Ankara’da Dünya Hasta Hakları Günü’ne dair açıklama yapan İHD Merkezi Hapishaneler Komisyonu, cezaevlerindeki tutsakların sağlığa erişemediklerini belirtti
İnsan Hakları Derneği (İHD) Merkezi Hapishane Komisyonu, 26 Ekim Dünya Hasta Hakları Günü dolayısıyla açıklama yaptı. Açıklamada 651’i ağır olmak üzere bin 517 hasta tutsağın cezaevlerinde bulunduğu bilgisi verildi. Cezaevlerindeki hasta tutsak sayısının İHD’nin belirlediği sayıdan çok daha fazla olduğu ancak Adalet Bakanlığı’nın veri paylaşmadığı belirtildi.
Hasta tutsakların durumu ağırlaşıyor
Açıklamada İHD’ye gelen başvurular ile tutsaklarla yapılan görüşmeler neticesinde cezaevlerinde çok boyutlu sağlık hak ihlallerinin yaşandığına da dikkat çekilerek, “epilepsi ve astım başta olmak üzere akciğer hastalıklarını kötü etkileyen tek hücreli ring araçlarıyla sevk zorlama önemli hak ihlallerinden biri olarak öne çıkmaktadır” denildi.
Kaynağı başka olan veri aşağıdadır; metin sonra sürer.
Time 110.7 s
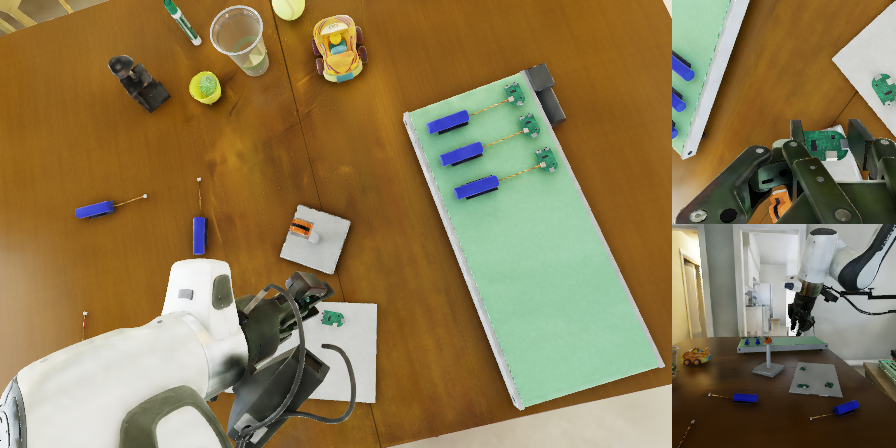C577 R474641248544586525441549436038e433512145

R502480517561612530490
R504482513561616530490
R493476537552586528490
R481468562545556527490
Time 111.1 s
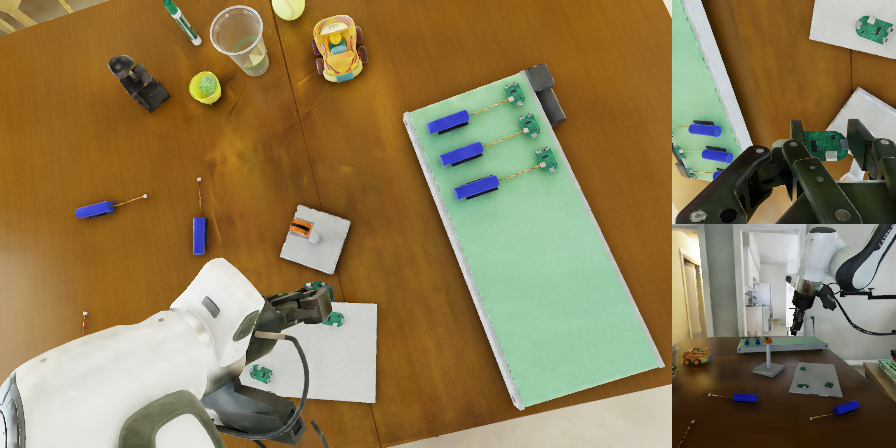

Temiz suya erişim bile bir işkence
Ardından yaşanan hak ihlallerine yer verilerek, kelepçeli muane dayatması, temiz suya erişim gibi birçok hak ihlalinin yaşandığı vurgulandı. ATK’lerin hasta tutsakların durumuna dikkate almadığı ifade edilerek, tutsakların sağlık hakkı kapsamında yapılması gerekenlere dair şunlar belirtildi: “Halen hapishanelerde bulunan ağır hasta mahpusların tümü tam teşekkülü herhangi bir hastane raporuna istinaden derhâl salıverilmeli, tedavileri ailelerinin yanında sürdürülmeli ve sağlık sigortası devlet tarafından karşılanmalıdır. Adli Tıp Kurumu sağlık sebebiyle infazın ertelenmesi raporlarında son ve tek merci olmaktan çıkarılmalıdır. Sağlık sebebiyle infazın ertelenmesi kararlarında cumhuriyet savcılarının ve kolluk güçlerinin takdir yetkisi kaldırılmalı, hastanelerin verdiği raporlar esas alınarak cezaların infazları ertelenmelidir. Hasta mahpusların infaz ertelemesi önündeki ‘Toplum güvenliği bakımından tehlike’ kriteri kanundan çıkarılmalıdır.
Hapishanelere bağımsız sağlık kurumlarının girmesine ve inceleme yapmasına izin verilmelidir. Hapishanelerin denetiminde başta meslek kuruluşları ve insan hakları örgütleri olmak üzere ilgili kuruluşların yer alacakları şekilde yasal düzenlemeler yapılmalıdır.
Türkiye hapishanelerinde bulunan hasta mahpusların acil ve kalıcı tedavileri yapılmalı, hapishane koşullarında tedavisi yapılamayan/yapılmayan hasta mahpusların da acilen infazları durdurulmalıdır.”